XMP (Extensible Metadata Platform) is an XML-based metadata format embedded directly in the PDF's binary stream. It replicates the DocInfo fields in XML and can include additional custom namespaces with arbitrary properties. Adobe applications write extensive XMP metadata including document history in some configurations.

Both stores can be present in the same file and may contain different values if the document was converted between formats or edited by multiple applications.

What common tools embed by default:

  • Microsoft Word — Author (taken from Windows account name), Company name from Office settings, last-edit user, and revision count
  • Adobe Acrobat — full document history in some licensing configurations, named destinations, embedded color profiles
  • Scanned documents — GPS coordinates if the scanning device or smartphone had location services enabled
  • LibreOffice — author, organisation, edit duration (total time the document was open for editing), and template name
  • macOS Preview — typically strips most metadata on export, but retains Creator and Producer fields

How to View the Metadata in a PDF

Before removing anything, verify what is actually present in your file.

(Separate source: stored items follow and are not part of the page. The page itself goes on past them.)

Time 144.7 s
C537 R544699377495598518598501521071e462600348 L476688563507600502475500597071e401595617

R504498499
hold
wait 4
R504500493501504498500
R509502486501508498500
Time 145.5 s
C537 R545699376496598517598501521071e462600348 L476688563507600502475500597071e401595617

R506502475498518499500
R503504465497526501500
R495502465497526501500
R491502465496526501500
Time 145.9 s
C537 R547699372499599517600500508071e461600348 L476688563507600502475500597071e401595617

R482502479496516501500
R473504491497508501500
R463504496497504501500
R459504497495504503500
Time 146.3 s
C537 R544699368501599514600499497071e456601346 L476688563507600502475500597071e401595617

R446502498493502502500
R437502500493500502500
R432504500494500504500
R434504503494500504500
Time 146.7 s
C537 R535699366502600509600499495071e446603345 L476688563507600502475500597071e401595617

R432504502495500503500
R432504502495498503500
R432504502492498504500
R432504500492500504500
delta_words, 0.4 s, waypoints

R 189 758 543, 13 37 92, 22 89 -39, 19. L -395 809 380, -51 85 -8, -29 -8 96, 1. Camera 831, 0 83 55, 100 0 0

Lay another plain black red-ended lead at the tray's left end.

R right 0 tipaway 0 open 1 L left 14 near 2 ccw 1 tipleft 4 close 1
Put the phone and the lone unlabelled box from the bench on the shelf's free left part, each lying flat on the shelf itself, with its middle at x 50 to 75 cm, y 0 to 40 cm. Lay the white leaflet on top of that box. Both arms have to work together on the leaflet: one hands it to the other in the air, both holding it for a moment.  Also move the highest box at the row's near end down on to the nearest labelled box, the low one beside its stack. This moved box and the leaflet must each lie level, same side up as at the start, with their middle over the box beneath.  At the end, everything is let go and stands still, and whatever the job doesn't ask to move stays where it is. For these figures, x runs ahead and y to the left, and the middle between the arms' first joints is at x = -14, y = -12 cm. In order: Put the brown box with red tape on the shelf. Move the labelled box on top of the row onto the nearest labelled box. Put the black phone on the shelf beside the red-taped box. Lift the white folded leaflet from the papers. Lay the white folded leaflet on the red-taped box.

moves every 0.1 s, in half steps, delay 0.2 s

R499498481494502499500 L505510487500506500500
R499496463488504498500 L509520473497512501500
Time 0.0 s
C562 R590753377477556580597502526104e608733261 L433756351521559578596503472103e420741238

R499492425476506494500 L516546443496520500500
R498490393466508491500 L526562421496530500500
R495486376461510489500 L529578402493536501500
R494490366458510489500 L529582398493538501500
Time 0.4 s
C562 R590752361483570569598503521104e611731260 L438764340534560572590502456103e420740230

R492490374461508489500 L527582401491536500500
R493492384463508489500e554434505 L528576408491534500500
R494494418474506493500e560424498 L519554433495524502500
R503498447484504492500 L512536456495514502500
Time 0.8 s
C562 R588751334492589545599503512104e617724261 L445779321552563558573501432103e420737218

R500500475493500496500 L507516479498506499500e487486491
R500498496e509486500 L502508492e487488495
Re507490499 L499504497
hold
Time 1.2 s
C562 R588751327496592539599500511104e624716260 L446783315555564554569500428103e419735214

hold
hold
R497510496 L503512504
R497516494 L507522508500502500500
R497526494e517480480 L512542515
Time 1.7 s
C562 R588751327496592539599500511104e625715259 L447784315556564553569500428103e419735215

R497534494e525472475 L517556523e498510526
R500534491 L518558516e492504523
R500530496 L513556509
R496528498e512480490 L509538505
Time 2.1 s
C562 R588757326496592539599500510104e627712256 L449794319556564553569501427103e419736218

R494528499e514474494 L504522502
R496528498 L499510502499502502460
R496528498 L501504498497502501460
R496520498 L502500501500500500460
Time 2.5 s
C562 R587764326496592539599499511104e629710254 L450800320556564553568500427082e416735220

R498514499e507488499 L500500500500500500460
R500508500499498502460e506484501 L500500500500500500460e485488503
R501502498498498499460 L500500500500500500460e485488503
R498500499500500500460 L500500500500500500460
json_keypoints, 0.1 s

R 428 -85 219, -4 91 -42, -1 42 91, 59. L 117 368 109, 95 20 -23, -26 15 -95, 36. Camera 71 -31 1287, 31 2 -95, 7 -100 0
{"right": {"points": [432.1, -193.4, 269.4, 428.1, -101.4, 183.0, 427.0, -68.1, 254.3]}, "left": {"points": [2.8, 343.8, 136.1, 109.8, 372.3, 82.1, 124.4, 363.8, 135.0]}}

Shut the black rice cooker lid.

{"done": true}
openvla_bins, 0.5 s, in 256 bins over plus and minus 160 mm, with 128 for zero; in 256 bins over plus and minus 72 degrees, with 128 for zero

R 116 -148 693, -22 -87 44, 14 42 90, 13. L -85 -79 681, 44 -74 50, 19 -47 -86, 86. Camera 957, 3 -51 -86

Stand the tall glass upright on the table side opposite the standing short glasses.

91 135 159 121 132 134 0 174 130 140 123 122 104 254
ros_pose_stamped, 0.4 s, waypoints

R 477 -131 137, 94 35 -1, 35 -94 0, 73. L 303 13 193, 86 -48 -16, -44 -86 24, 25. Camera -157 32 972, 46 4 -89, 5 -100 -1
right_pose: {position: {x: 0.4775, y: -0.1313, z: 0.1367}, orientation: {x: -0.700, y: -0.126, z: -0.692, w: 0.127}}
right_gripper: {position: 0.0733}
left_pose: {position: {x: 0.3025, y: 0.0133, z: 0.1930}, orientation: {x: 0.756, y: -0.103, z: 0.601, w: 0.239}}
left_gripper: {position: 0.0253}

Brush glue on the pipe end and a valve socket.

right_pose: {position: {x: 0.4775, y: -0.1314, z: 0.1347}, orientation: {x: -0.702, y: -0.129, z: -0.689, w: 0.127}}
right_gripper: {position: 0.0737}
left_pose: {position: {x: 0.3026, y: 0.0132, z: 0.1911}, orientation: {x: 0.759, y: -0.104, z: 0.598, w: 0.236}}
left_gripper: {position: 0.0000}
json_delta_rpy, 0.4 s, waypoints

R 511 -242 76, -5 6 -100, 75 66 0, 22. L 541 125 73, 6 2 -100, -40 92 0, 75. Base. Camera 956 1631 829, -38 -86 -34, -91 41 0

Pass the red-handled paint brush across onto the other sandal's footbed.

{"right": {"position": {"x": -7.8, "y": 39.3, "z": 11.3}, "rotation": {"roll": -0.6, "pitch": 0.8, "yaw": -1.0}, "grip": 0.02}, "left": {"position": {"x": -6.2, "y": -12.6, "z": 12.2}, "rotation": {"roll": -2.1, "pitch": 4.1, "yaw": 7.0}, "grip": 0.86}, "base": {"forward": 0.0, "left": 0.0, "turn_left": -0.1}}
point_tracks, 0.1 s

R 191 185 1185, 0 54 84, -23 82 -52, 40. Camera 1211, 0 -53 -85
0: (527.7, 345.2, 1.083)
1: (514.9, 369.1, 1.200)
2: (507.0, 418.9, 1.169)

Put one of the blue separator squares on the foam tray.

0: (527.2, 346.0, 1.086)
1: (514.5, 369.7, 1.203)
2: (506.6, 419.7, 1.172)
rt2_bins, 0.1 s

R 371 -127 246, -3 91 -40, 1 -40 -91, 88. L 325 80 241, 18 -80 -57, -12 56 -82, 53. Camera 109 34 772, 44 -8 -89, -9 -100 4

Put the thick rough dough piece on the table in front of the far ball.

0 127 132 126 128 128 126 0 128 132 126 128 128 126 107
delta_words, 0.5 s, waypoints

Method 1: exiftool (command line)

ExifTool is the authoritative tool for reading and writing metadata in virtually every file format, including PDF. Install it via your system package manager, then run:

exiftool document.pdf

This outputs all fields it can read. A typical Word-generated PDF looks like:

ExifTool Version Number : 12.70
File Type               : PDF
PDF Version             : 1.7
Author                  : Jane Smith
Creator                 : Microsoft Word
Producer                : macOS Quartz PDFContext
Create Date             : 2026-03-15 14:32:41
Modify Date             : 2026-03-20 09:17:05
Company                 : Acme Corporation

The Company field is particularly notable — it comes from Word's organisational settings and is rarely visible to the author because it is set once at install time and never displayed in normal editing.

Method 2: Adobe Acrobat

Open the file in Acrobat, then go to File → Properties → Description tab. This shows the DocInfo fields only. For a complete view including XMP, use the Acrobat Pro Tools → Redact → Sanitize Document dialog, which lists what it will remove before acting.

Method 3: Browser

Chrome and Firefox can display basic DocInfo when you open a PDF. Right-click on the viewer background and look for Document Properties. This gives you the basic fields but does not show the XMP packet or embedded content.

Why This Matters Before Sharing

Metadata disclosure is rarely catastrophic in isolation. The risk is context. When paired with the visible content of a document, metadata fields can reveal information you had no intention of disclosing.

Court filings and legal documents

Several high-profile cases have involved metadata in publicly filed documents exposing law firm internal information: drafting attorney names on filings intended to be signed only by lead counsel, revision timestamps showing a "final" brief was edited after the stated submission deadline, and comment threads embedded in documents produced during discovery that contained frank internal assessments of the case's weaknesses. Courts in the US and UK have issued guidance specifically on metadata hygiene in litigation documents.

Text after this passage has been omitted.